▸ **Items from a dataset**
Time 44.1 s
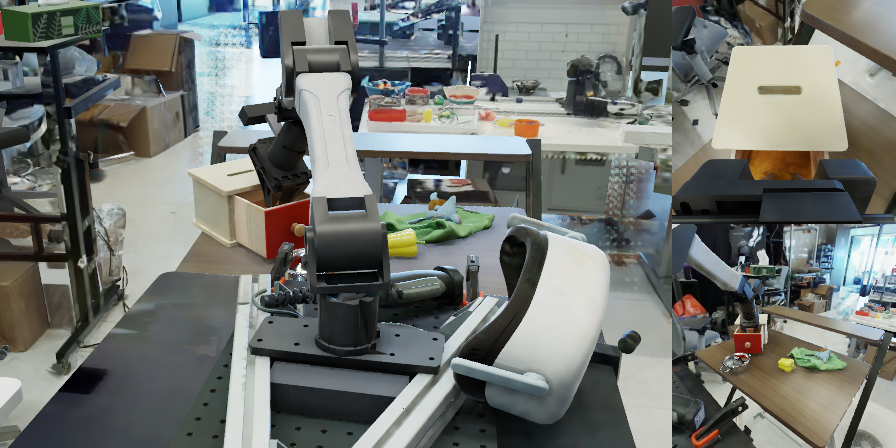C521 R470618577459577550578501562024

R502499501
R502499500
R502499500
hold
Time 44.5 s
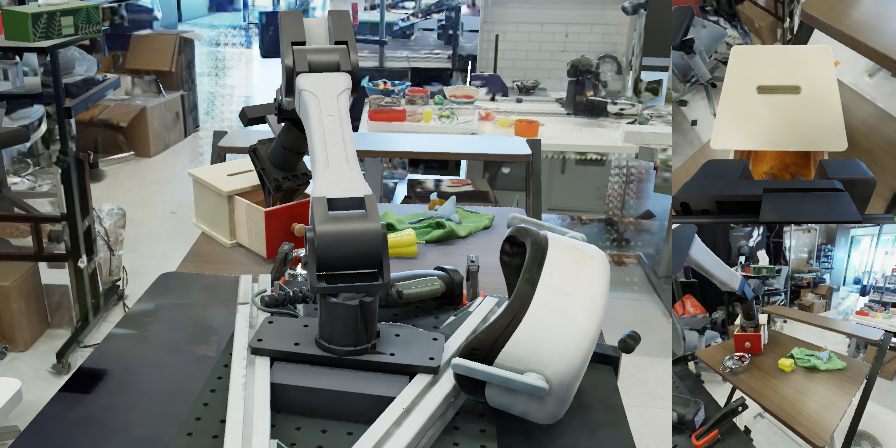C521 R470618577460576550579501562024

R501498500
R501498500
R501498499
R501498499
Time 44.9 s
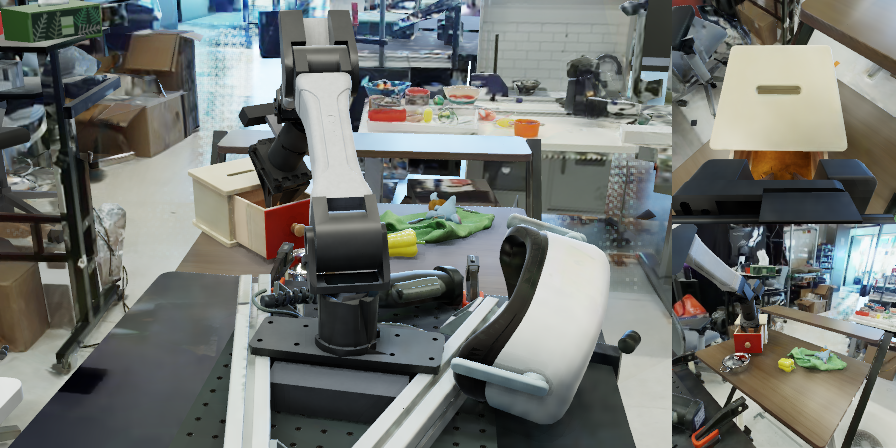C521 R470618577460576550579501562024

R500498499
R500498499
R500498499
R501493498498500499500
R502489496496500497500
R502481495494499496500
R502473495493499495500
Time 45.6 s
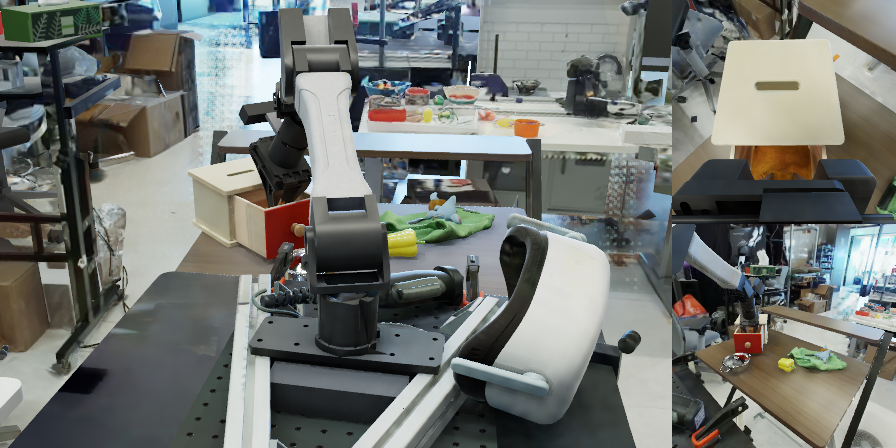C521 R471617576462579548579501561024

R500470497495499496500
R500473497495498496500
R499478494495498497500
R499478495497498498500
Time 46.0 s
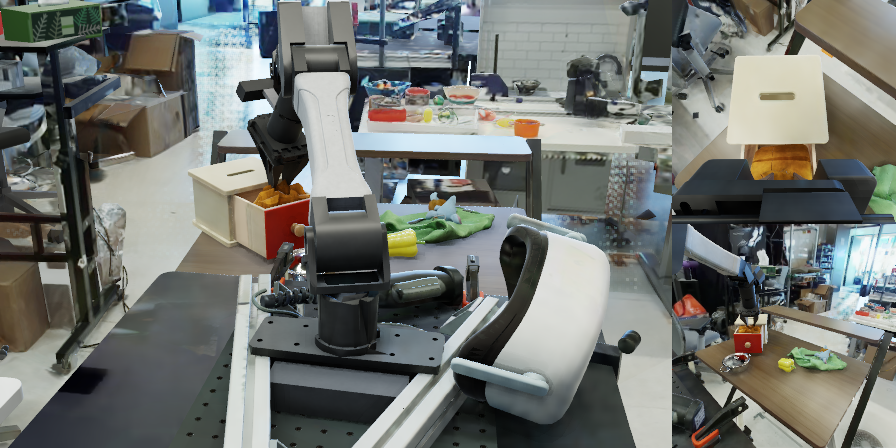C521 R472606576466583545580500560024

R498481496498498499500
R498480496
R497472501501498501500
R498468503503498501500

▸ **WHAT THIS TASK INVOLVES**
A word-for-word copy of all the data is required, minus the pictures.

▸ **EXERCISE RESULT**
Time 44.1 s
C521 R470618577459577550578501562024

R502499501
R502499500
R502499500
hold
Time 44.5 s
C521 R470618577460576550579501562024

R501498500
R501498500
R501498499
R501498499
Time 44.9 s
C521 R470618577460576550579501562024

R500498499
R500498499
R500498499
R501493498498500499500
R502489496496500497500
R502481495494499496500
R502473495493499495500
Time 45.6 s
C521 R471617576462579548579501561024

R500470497495499496500
R500473497495498496500
R499478494495498497500
R499478495497498498500
Time 46.0 s
C521 R472606576466583545580500560024

R498481496498498499500
R498480496
R497472501501498501500
R498468503503498501500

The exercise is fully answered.